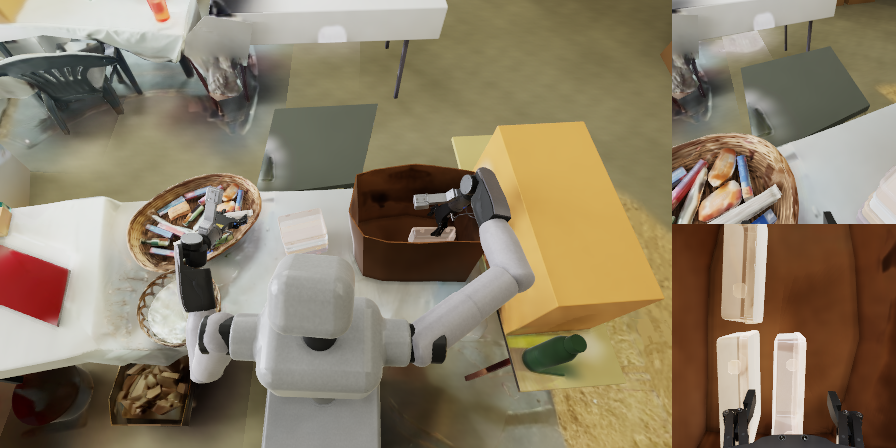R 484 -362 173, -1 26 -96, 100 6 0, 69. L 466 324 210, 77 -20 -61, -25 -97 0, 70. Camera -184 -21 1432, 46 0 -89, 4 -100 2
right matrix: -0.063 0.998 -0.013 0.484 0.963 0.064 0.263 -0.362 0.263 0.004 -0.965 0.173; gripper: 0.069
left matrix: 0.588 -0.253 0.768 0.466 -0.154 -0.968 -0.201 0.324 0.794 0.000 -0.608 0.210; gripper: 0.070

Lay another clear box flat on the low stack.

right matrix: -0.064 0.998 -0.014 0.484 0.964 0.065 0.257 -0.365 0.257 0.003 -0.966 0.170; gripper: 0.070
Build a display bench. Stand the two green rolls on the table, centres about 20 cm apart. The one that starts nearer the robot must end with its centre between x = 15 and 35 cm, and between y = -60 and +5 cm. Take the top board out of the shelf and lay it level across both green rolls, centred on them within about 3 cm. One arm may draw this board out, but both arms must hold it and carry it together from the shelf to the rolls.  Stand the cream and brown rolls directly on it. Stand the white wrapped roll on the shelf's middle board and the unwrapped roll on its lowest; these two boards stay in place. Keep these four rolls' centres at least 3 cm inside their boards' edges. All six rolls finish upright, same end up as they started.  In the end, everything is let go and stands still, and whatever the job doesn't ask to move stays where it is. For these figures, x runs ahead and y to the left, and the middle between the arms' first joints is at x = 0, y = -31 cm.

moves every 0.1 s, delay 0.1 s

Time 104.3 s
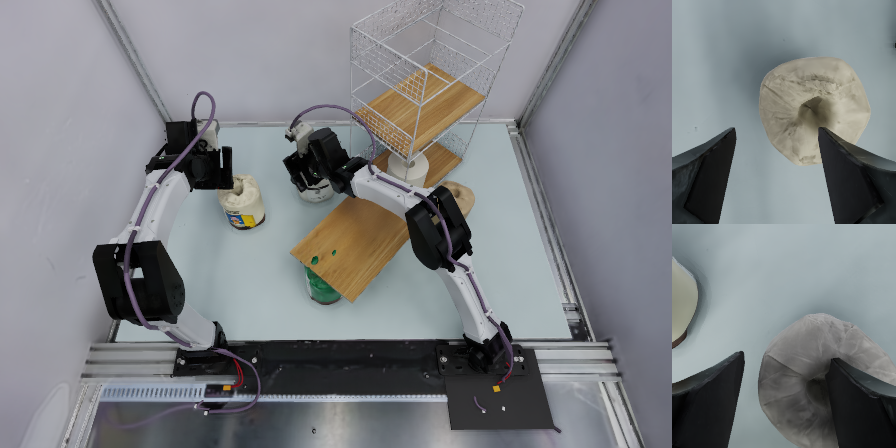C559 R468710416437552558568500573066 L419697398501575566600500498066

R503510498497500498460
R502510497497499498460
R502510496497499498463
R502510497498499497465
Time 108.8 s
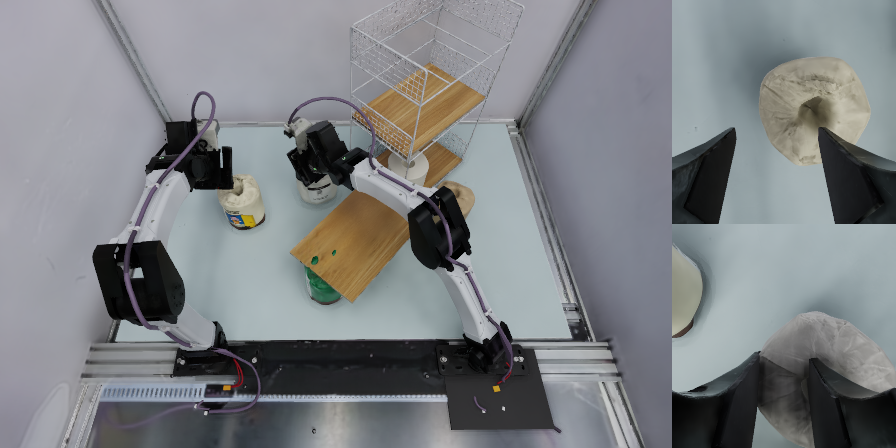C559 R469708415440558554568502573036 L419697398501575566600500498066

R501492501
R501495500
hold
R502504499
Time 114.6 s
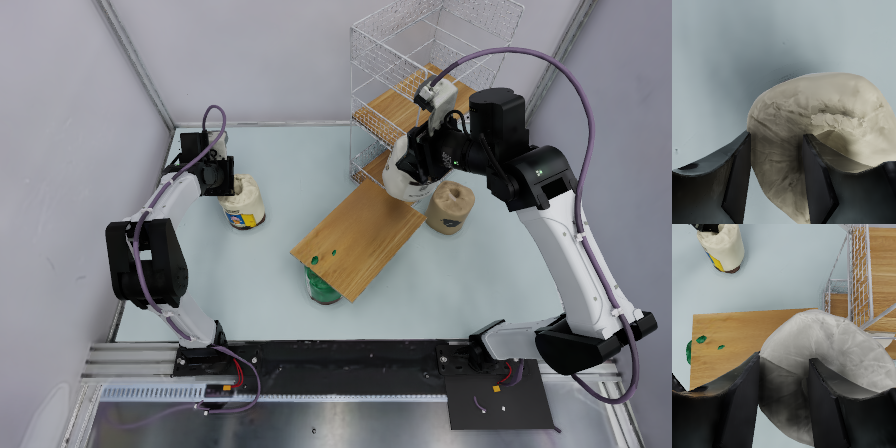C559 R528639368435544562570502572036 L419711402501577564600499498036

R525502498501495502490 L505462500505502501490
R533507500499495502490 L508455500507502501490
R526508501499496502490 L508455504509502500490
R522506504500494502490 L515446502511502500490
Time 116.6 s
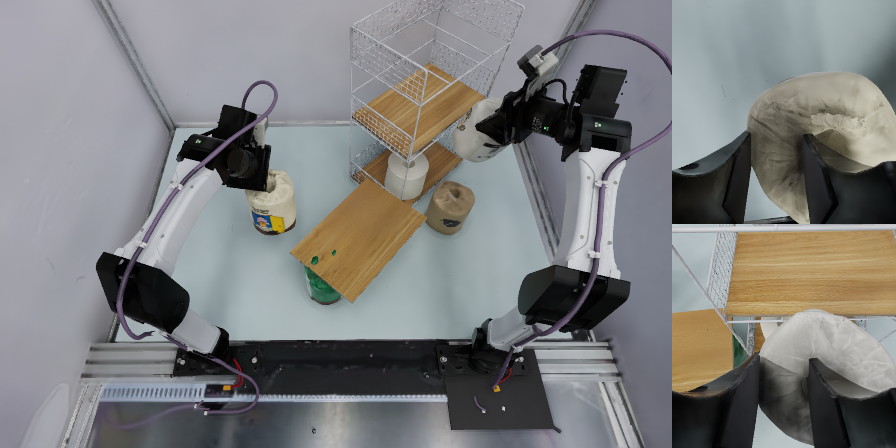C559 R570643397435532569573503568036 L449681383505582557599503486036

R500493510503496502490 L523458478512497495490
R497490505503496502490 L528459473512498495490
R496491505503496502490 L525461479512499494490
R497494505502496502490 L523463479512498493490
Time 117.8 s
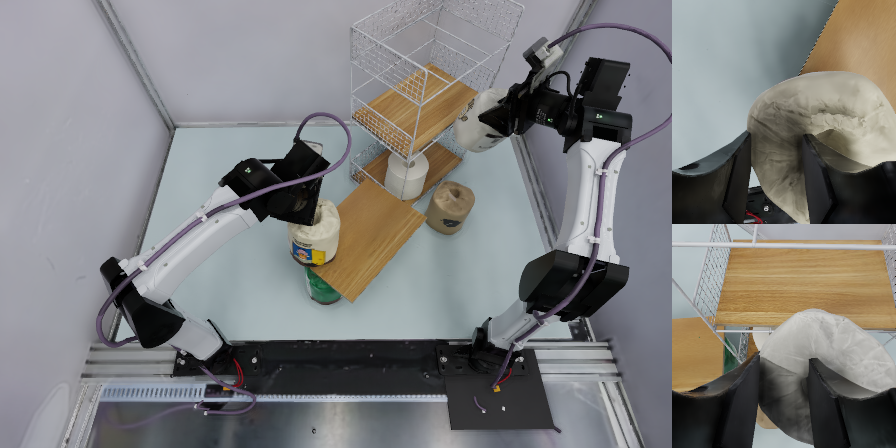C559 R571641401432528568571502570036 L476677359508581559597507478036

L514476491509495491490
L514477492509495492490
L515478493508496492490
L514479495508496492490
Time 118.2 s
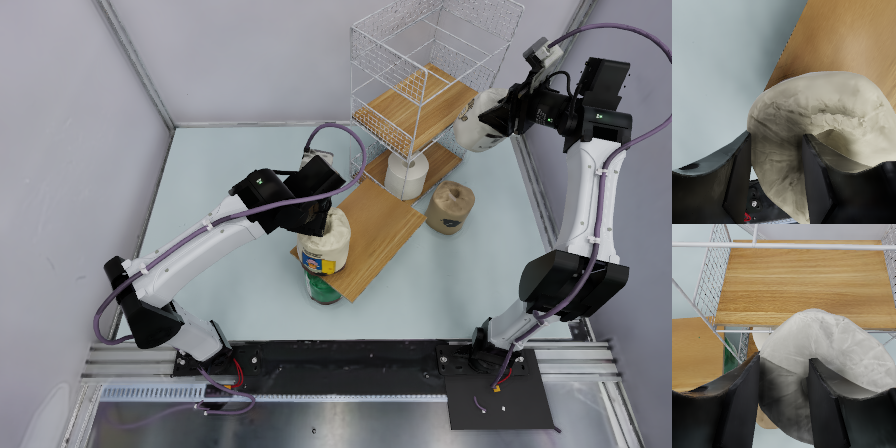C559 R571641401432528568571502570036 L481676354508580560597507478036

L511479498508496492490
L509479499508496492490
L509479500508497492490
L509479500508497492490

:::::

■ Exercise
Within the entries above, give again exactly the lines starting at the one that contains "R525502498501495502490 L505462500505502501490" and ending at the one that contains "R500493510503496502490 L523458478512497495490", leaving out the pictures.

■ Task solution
R525502498501495502490 L505462500505502501490
R533507500499495502490 L508455500507502501490
R526508501499496502490 L508455504509502500490
R522506504500494502490 L515446502511502500490
Time 116.6 s
C559 R570643397435532569573503568036 L449681383505582557599503486036

R500493510503496502490 L523458478512497495490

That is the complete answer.